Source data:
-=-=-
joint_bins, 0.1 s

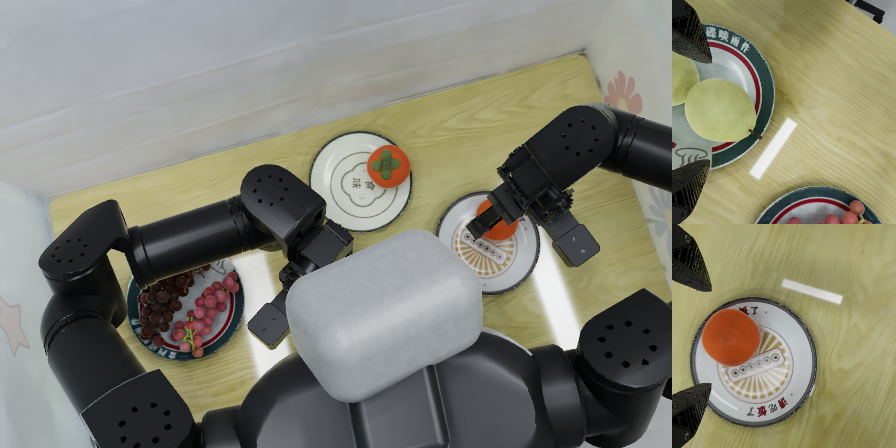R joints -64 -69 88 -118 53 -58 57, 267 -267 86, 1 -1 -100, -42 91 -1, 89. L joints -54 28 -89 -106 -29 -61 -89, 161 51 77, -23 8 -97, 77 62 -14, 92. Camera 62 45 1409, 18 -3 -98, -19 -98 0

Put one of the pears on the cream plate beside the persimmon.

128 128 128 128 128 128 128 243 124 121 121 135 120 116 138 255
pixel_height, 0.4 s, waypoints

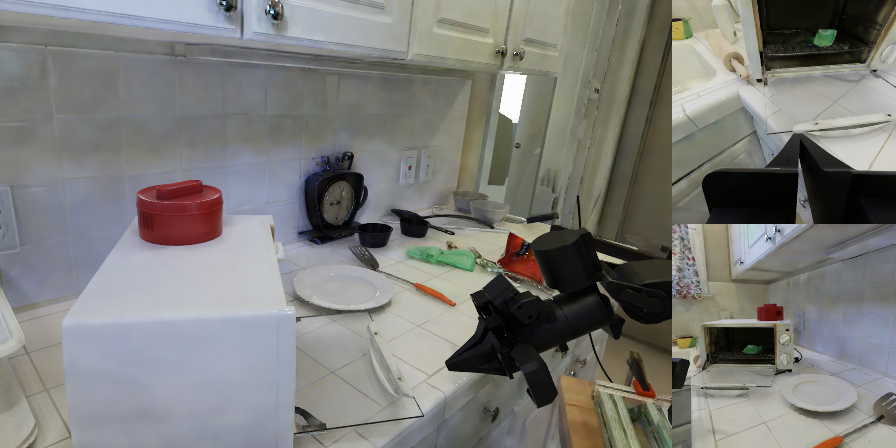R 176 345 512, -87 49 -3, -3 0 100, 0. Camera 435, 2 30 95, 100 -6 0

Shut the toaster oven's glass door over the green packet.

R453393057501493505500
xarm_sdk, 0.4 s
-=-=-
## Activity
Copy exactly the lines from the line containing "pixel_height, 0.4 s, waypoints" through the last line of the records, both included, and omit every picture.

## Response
pixel_height, 0.4 s, waypoints

R 176 345 512, -87 49 -3, -3 0 100, 0. Camera 435, 2 30 95, 100 -6 0

Shut the toaster oven's glass door over the green packet.

R453393057501493505500
xarm_sdk, 0.4 s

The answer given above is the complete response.